The @Lovelace1842 citation key isn't parsed and appears in the table:

image

Quarto has the ability to treat specific text as Markdown, though, if you wrap it in an element with a data-qmd attribute set. A td element containing this should render as an actual citation:

<td> <span data-qmd="@Lovelace1842"></span> </td>

This is an issue with all table-making packages (see here for a discussion about it at Quarto quarto-dev/quarto-cli#3340). {gt} has it fixed and there's an open issue at {knitr} for it, with more details too: yihui/knitr#2289


I don't know the best way to handle this with {tinytable} though. format_tt(..., markdown = TRUE) uses the {markdown} package to convert to HTML rather than Quarto, and that's great.
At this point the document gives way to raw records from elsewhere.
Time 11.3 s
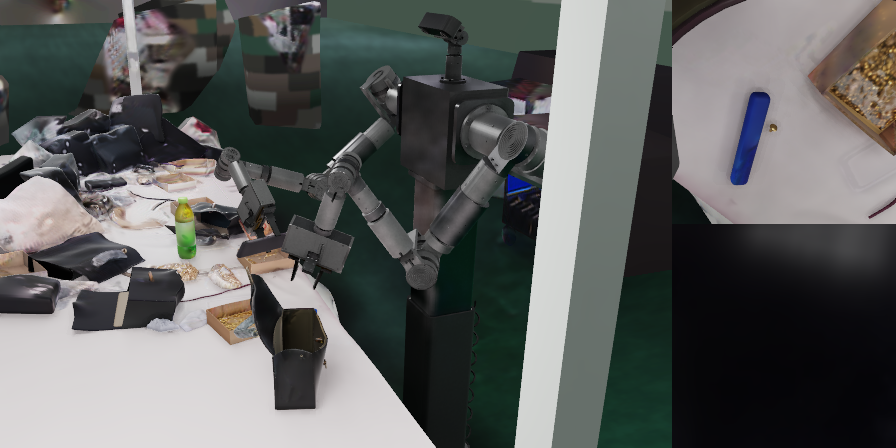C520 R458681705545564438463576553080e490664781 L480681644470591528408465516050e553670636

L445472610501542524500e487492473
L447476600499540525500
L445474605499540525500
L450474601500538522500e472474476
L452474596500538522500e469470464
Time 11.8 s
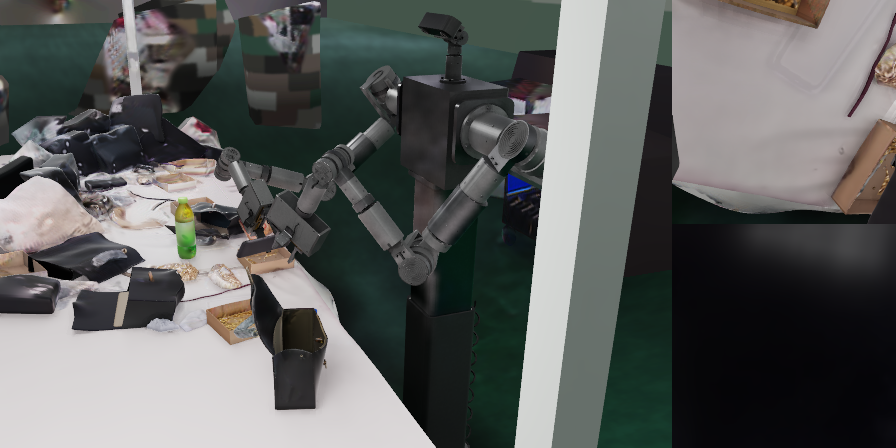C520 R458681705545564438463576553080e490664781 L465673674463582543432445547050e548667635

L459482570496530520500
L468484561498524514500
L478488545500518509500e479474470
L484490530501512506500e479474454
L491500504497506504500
One additional complication is that this also doesn't work in LaTeX, and neither does {gt}, but knitr::kable() does somehow (see quarto-dev/quarto-cli#3340 (comment)).

@vincentarelbundock

This comment was marked as outdated.

@vincentarelbundock

This comment was marked as outdated.

@vincentarelbundock
Copy link
Owner

OK, I figured this out.

Proof of concept with bad user interface:

https://vincentarelbundock.github.io/tinytable/vignettes/tinytable.html#quarto-data-processing

Background on two issues:

  1. Quarto normally does a ton of pre-processing on all tables. By default, tinytable disables that pre-processing, because it breaks a bunch of features.
  2. Even when the pre-processing gets done, Quarto still requires users to specifically mark a cell with the special span: <span data-qmd="@Lovelace1842"></span>

On Github, I added a new global option to re-enable Quarto pre-processing. I also added an example to the vignette with a reference.
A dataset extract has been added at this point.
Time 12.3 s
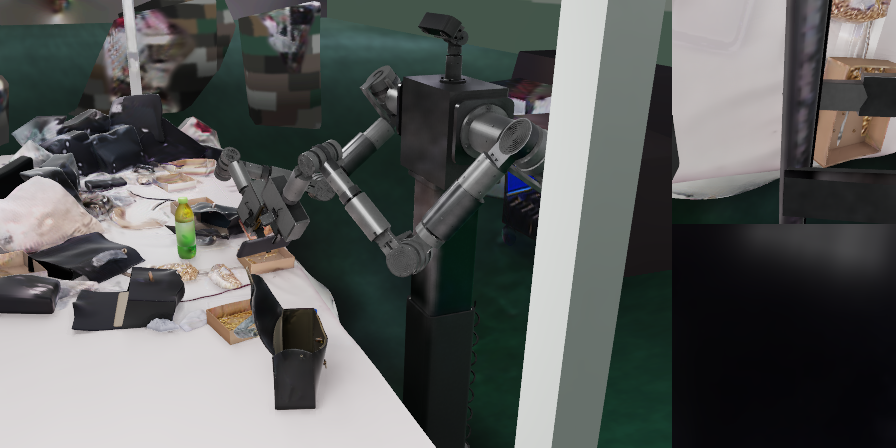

The user experience is terrible, but it works.

I'm not sure how to make the experience better. We can't enable pre-processing all the time, because there are tons of conflicts with nice features and styles.

What does <span data-qmd> do, exactly? Will this always interpret markdown?

Should we insert that span automatically when the global option is set and a user calls format_tt(markdown = TRUE)? Is this span a complete substitute to the markdown package?

@andrewheiss
Copy link
Author

Oh cool, yeah, this is roughly what {gt} does too. You have to disable quarto processing in an option—see quarto.disable_processing here:

library(gt)
k <- data.frame(Thing = "x^2^", Citation = "@Lovelace1842")

k |>
  gt() |>
  tab_options(
    quarto.disable_processing = TRUE
  )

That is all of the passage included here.